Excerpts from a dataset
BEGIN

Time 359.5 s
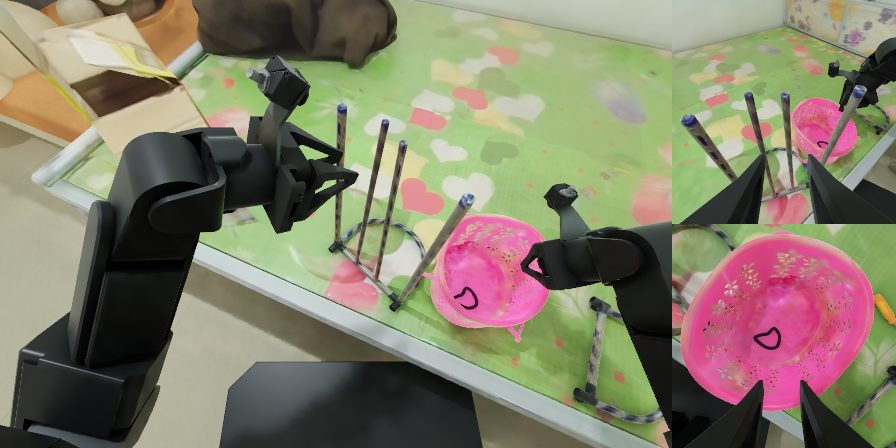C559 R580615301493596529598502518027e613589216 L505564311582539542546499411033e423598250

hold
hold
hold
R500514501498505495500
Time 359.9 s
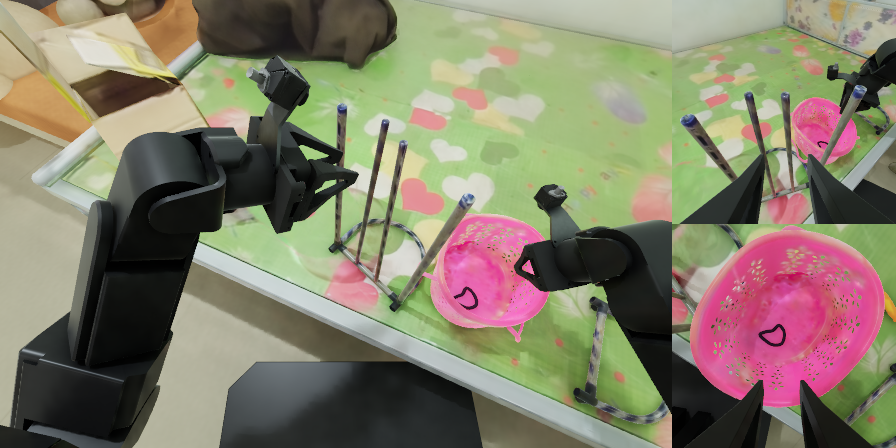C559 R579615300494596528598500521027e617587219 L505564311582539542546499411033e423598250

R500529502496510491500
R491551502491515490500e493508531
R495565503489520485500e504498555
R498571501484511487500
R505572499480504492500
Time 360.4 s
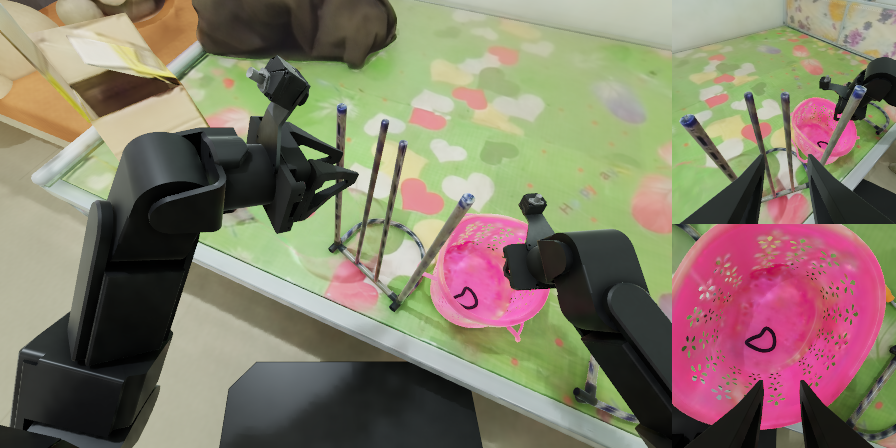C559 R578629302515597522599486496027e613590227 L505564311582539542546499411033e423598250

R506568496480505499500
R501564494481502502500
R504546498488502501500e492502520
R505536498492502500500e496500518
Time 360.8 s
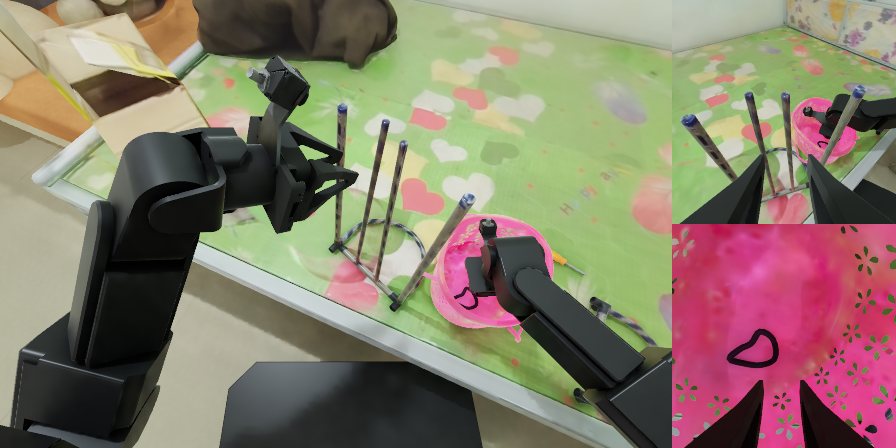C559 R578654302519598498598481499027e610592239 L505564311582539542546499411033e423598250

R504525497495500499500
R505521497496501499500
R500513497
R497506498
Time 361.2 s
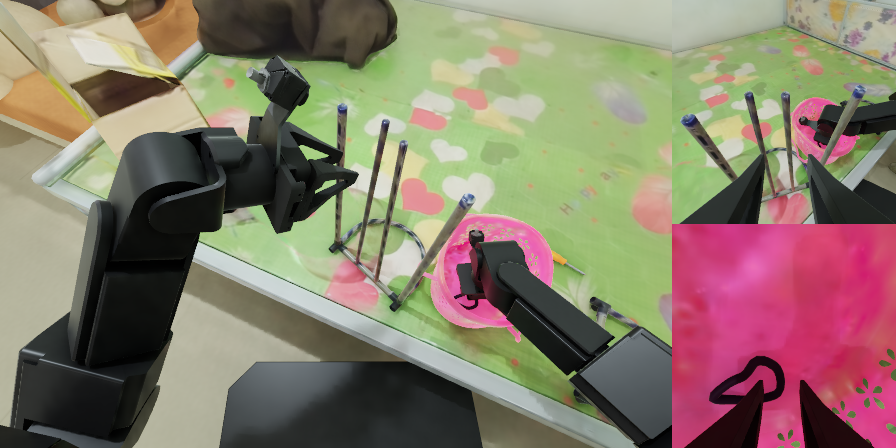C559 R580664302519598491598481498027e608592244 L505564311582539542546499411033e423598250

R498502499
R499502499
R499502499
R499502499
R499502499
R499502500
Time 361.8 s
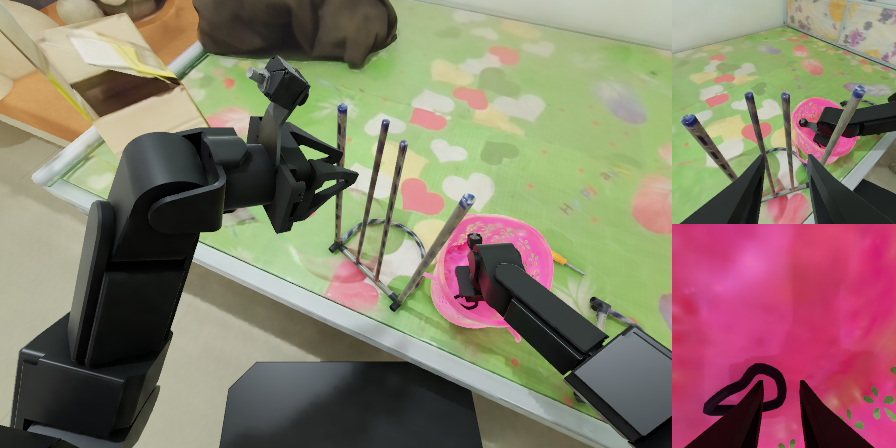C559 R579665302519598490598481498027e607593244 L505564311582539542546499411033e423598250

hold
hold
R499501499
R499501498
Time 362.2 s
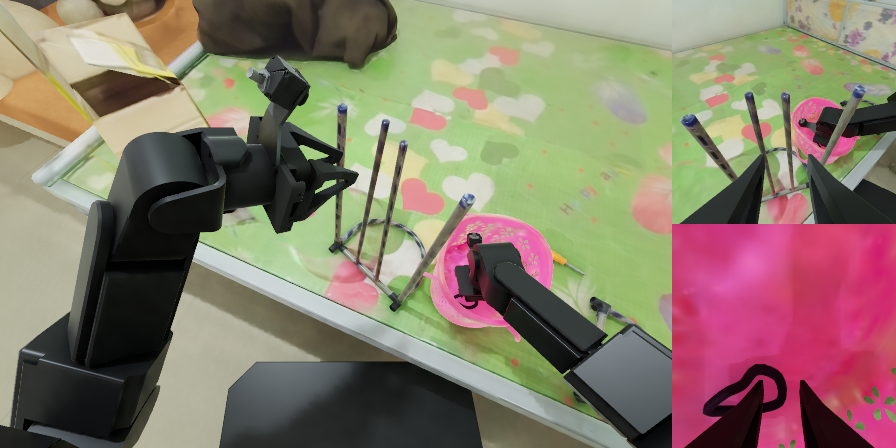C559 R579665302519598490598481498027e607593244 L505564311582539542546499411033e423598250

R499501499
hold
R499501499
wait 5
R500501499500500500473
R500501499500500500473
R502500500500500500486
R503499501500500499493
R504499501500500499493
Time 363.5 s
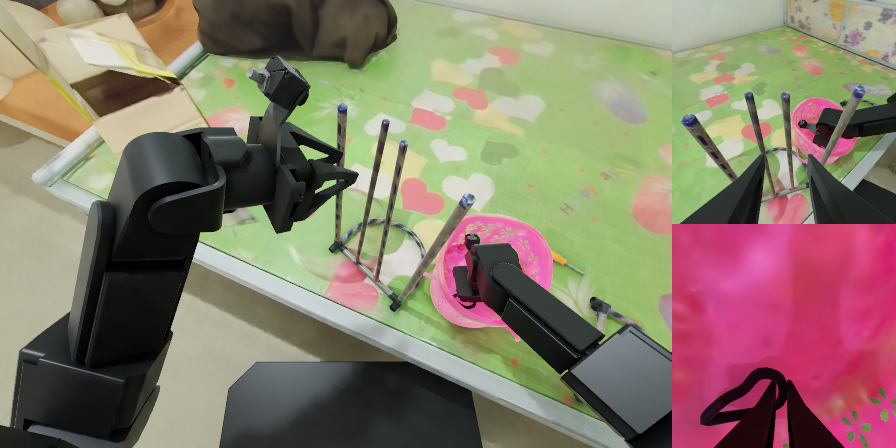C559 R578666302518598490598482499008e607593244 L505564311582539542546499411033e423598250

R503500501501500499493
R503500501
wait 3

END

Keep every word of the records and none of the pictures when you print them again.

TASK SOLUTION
Time 359.5 s
C559 R580615301493596529598502518027e613589216 L505564311582539542546499411033e423598250

hold
hold
hold
R500514501498505495500
Time 359.9 s
C559 R579615300494596528598500521027e617587219 L505564311582539542546499411033e423598250

R500529502496510491500
R491551502491515490500e493508531
R495565503489520485500e504498555
R498571501484511487500
R505572499480504492500
Time 360.4 s
C559 R578629302515597522599486496027e613590227 L505564311582539542546499411033e423598250

R506568496480505499500
R501564494481502502500
R504546498488502501500e492502520
R505536498492502500500e496500518
Time 360.8 s
C559 R578654302519598498598481499027e610592239 L505564311582539542546499411033e423598250

R504525497495500499500
R505521497496501499500
R500513497
R497506498
Time 361.2 s
C559 R580664302519598491598481498027e608592244 L505564311582539542546499411033e423598250

R498502499
R499502499
R499502499
R499502499
R499502499
R499502500
Time 361.8 s
C559 R579665302519598490598481498027e607593244 L505564311582539542546499411033e423598250

hold
hold
R499501499
R499501498
Time 362.2 s
C559 R579665302519598490598481498027e607593244 L505564311582539542546499411033e423598250

R499501499
hold
R499501499
wait 5
R500501499500500500473
R500501499500500500473
R502500500500500500486
R503499501500500499493
R504499501500500499493
Time 363.5 s
C559 R578666302518598490598482499008e607593244 L505564311582539542546499411033e423598250

R503500501501500499493
R503500501
wait 3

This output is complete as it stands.